Church people have a name for what happens when young believers get romantically involved with unbelievers.

They call it "missionary dating," usually with one eyebrow raised in skepticism. Most of these relationships involve a good girl who is convinced that, with time, she can help a bad boy see the error of his ways and learn to walk the straight and narrow path.

Times have changed. According to new research, a surprising number of females have graduated from "missionary dating" to "missionary cohabitating."

"My theory is that women are willing to make sacrifices for their partners, once they have become emotionally attached," said researcher Scott Stanley, co-director of the Center for Marital and Family Studies at the University of Denver. "They're willing to make compromises to try to hang on to the relationship. Men won't do that. ...

"These girls are probably thinking, 'He's not perfect. But I love him and I can help him change.' Meanwhile, we know what the guys are thinking. They're thinking, 'I'm not sure she is the one I want. She's not my soul mate. But she'll do for now.' "

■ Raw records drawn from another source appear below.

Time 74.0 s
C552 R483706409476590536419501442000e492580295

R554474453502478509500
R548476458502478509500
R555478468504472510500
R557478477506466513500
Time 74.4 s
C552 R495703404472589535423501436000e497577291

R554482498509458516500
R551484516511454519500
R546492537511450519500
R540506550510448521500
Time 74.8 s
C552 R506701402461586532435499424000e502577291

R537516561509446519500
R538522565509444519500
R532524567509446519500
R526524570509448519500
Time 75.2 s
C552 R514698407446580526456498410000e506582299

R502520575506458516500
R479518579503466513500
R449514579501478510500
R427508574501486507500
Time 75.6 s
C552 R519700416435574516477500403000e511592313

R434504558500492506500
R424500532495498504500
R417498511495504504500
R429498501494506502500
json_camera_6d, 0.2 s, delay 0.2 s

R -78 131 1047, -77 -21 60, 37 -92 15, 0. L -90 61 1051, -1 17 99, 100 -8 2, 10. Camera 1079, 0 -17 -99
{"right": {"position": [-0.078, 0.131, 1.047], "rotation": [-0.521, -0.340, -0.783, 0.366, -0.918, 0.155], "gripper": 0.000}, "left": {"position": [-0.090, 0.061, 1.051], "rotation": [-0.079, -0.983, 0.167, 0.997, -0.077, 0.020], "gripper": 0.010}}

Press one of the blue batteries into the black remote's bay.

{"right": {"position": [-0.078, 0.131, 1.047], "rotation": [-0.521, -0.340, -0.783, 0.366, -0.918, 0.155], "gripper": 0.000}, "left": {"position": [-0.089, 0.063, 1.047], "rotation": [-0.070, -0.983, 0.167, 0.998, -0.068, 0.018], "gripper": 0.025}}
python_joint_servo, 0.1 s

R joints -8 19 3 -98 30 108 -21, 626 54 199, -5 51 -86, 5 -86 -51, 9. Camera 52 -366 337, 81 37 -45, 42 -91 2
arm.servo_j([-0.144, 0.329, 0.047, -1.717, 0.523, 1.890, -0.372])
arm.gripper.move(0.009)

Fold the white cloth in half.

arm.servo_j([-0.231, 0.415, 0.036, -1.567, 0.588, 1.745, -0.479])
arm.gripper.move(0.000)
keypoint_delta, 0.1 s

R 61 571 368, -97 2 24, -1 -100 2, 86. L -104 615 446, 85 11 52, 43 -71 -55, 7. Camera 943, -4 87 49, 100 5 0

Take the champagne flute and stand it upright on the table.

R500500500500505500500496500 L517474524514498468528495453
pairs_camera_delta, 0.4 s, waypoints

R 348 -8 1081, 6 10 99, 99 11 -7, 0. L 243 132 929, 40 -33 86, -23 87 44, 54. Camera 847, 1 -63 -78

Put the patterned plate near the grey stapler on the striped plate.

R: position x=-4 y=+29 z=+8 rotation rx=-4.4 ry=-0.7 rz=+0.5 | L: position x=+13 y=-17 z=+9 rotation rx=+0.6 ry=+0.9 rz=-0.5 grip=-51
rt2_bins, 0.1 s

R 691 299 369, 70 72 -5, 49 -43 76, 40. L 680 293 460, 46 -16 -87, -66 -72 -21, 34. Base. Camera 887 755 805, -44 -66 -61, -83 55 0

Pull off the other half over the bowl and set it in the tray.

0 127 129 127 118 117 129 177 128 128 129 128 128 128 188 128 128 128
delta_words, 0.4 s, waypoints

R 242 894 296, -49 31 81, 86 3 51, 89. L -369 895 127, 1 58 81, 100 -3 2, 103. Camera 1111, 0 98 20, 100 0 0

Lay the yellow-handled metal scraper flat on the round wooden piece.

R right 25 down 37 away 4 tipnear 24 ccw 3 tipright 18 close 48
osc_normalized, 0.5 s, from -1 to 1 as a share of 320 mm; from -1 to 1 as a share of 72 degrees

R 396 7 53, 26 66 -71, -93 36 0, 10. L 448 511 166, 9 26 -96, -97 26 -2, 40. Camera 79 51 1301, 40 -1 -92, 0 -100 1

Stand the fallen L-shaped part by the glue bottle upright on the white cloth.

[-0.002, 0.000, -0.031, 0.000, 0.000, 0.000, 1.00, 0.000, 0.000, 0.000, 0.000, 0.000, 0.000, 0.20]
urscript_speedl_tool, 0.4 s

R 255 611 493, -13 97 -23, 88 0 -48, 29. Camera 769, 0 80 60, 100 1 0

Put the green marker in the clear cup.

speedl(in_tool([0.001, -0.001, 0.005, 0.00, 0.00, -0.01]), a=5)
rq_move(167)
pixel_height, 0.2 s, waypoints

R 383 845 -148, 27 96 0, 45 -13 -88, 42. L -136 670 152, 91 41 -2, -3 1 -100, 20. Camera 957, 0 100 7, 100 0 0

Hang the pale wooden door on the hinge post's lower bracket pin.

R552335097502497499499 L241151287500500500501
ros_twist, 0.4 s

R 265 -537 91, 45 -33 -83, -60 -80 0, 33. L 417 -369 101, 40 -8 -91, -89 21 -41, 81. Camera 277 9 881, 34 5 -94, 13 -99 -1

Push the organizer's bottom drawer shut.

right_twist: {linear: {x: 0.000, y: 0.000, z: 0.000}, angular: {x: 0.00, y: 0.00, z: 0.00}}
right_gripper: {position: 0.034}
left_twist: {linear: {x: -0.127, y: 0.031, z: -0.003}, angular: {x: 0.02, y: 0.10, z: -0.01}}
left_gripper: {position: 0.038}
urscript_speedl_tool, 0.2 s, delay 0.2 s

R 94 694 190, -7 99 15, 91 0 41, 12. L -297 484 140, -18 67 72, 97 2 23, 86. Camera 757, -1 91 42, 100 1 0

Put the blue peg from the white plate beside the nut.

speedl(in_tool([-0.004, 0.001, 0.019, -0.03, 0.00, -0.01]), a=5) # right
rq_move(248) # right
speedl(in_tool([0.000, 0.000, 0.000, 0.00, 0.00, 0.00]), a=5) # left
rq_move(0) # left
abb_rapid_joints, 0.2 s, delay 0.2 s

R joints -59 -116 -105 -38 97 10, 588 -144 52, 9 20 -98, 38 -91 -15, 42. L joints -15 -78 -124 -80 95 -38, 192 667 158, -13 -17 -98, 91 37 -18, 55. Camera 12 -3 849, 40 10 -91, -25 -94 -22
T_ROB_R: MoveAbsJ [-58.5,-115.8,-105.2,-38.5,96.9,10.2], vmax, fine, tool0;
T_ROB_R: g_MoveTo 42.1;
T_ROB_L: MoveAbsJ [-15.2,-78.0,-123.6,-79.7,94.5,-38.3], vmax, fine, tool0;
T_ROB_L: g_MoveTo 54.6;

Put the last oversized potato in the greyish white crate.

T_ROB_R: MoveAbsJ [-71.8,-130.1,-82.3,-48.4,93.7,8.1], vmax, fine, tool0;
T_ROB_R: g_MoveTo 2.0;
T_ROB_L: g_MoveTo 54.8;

What is fascinating is that women who say they are deeply religious are just as likely to live with men before marriage as women who are not, wrote Stanley, Sarah Whitton and Howard Markman. Their work is summarized in "Maybe I Do: Interpersonal Commitment and Premarital or Non-Marital Cohabitation," written for the Journal of Family Issues.

Meanwhile, they found that men with strong religious beliefs are much less likely to cohabitate before marriage than non-religious men.

As a rule, people who lived together before marriage were less religious than those who refused to do so. Religious believers also said they were more committed to the institution of marriage. This is precisely what Stanley and the members of the University of Denver team expected to find as they interviewed 908 people who were married, engaged or cohabitating.

What surprised them was the sharp contrast between the choices made by religious women and religious men.

Do the math. There are currently more than 5 million unmarried American couples living together. Somewhere, there are a lot of religious women who have taken "missionary dating" to a whole new level. They seem to think that they can evangelize the men in their beds.

Meanwhile, Stanley and his colleagues are convinced that women who want solid, "until death do us part" marriages should be on the lookout for men who have strong religious beliefs, who are deeply committed to the institution of marriage and who, as a matter of conviction, reject cohabitation.

That may sound obvious, but it was in the data. If religious women want the odds on their side, they have to hunt for men who are willing to rebel against the conventional wisdom of this age.

"Given that 60 percent or more of couples now live together prior to marriage," wrote Stanley, Whitton and Markman, it seems that "not living together prior to marriage is becoming unconventional. From such a viewpoint, the unconventional couples who do not live together prior to marriage may be the couples with the more dedicated and religious males."

These unique religious males appear to be trying to "preserve the maximum differentiation between marriage and non-marriage. ... In the context of societal trends that increasingly blur the lines between cohabitation and marriage, this stance would represent the new unconventionality."

Stanley said that his team's research parallels other studies on one key point. Millions of young Americans are terrified of divorce and, thus, want to be careful before tying the knot. Young men seem to grasp that marriage does require major sacrifices, sacrifices that many are not willing to make.

Thus, they use cohabitation as a stalling device.

"Young men and women have accepted the message from their culture -- a message that is not supported by the data -- that cohabitation is a good way to prepare for marriage," he said. "They believe that they are in training for marriage. They are in training, but it seems that cohabitating is training them to develop exit strategies for getting out of relationships, including their marriages."